Débora não se aguenta e começa a rir junto com a Alice.
— Ele pagando de briguento e não sabe nem se defender — continua comentando em meio às risadas. — Pelo menos não aconteceu nada de tão grave.
— É, só teve um nariz quebrado, nada de mais — Alice diz com escárnio.
— Puts! Só não deixa ele saber que eu estava falando mal dele pelas costas.
— Fica tranquila. Acredito que eu e o brutamonte do seu irmão não vamos nos falar mais.
— O que ele fez?
— Só queria arrumar confusão com Deus e o mundo. Ele é super grosso, fui tentar ajudar e ele nem sequer agradeceu.
— O Lucas não é assim, te juro, me desculpe...
— Que isso, você não fez nada. Enfim, preciso ir!
— Muito obrigada mesmo por ter nos ajudado. Aposto que perdeu seu horário de almoço, perdão.
— Sem problemas! Enquanto isso, eu resolvo depois.
— Prometo que compensarei o seu almoço — os lábios de Débora se curvam em um sorriso sincero, se despedindo de Alice.
☼☼☼
— Eu não estou acreditando nesse babado! — Um sorriso se forma de canto a canto no rosto de Júlia, que mal piscava com tudo que Débora lhe contava.
— Nem eu que vi tudo acontecer estou acreditando.
— Ainda tô tentando assimilar esse tanto de informação. Logo a garota mais santa meteu um chifre do tamanho do Cristo Redentor na cabeça do Lucas, e ele perdeu o controle total. Finalmente irei deixar de ser assunto da família por um tempo.
— Foi tudo isso que aconteceu só hoje. Agora só resta esperar Lucas dar alguma notícia do que aconteceu com a polícia.
— Chama ele pra cá, assim fico sabendo desse bafão pessoalmente — Júlia propõe.
— Não será preciso —surpreendentemente Lucas aparece na casa de seus pais. Dessa vez mais calmo, porém seu rosto estava com alguns curativos e hematomas ocasionados pela briga. — Eu sabia que estavam falando mal de mim, senti minha orelha queimando, suas fofoqueiras! — Lucas caminha até o expositor de vinho, que ficava na própria sala da família, e escolhe uma das garrafas.
— Esse foi um dos eventos mais raros que aconteceu na minha vida e eu mal pude estar lá para presenciar. Ver o membro da família mais "comportado" e centrado perder a cabeça. Senta aqui e me conte o resto — Júlia dá alguns tapas no estofado do sofá.
— Júlia, dá para amenizar as piadas cítricas — pondera Débora. — Pensei que iria para sua casa — Débora redireciona as palavras a Lucas, que retorna com a taça e a garrafa de vinho em mãos.
— Se eu for pra lá, capaz de atirar as coisas da Selena pela janela.
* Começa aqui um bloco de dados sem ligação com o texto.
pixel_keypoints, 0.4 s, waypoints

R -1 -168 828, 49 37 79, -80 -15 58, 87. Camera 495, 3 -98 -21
Ainda não me caiu a ficha do que ela fez.
— Acho que esse nariz quebrado já diz muita coisa — Júlia diz, analisando de perto, observando cada curativo em sua face. — O negócio foi feio!
—Obrigado, suas palavras de conforto e obviedade estão sendo tão motivadoras! —falando calmamente, Lucas repousa sua mão no ombro de Júlia.
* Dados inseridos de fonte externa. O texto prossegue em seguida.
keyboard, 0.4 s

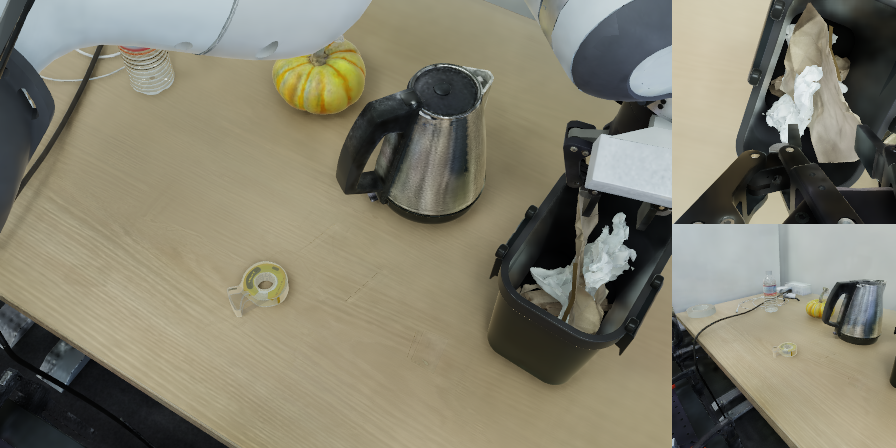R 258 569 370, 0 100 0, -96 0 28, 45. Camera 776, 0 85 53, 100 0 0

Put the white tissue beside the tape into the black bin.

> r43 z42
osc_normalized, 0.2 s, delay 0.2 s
— Sabe o que irá te confortar? Ir para uma boate, curtir e beber com uma galera daora.
Débora se empertigou, não estava acreditando que depois de tudo o que aconteceu, Júlia estava propondo levar Lucas para se embebedar.
— É sério isso? Você vai levar o Lucas para beber?
— Beber não, se divertir— Júlia estica seus braços envolvendo Lucas e Débora entre eles. — É a primeira vez em anos que estamos os três solteiros, deveríamos aproveitar e sair muito, assim nenhum de vocês dois ficam em casa se lamentando pela vida e dos amores mal correspondidos. Prometo que não irão se arrepender.
Lucas e Débora se sentem relutantes, seria uma boa ideia ou não sair com Júlia?
— Vamos pensar no seu caso — Débora desvencilha dos braços de Júlia. — Deixa o Lucas em paz para colocar as ideias no lugar, depois vamos pensar nessa de sair, se divertir...
— Eu vou, não tenho mais o que fazer mesmo — Lucas concorda. — Aliás, o melhor jeito para esquecer a Selena é beijando outras bocas.
— É disso que eu falo, família!
Júlia se levanta do sofá com um pulo, comemorando por ter convencido pelo menos um deles.
Débora maneia a cabeça para os lados rindo, convencida de que Júlia não mudaria nesse quesito. Festa e curtição estavam gravados em seu DNA.
Mas o problema maior estava em Lucas. De que forma ele lidaria com a traição, será que ele seria forte o suficiente para superar ou se afundaria de uma vez por todas?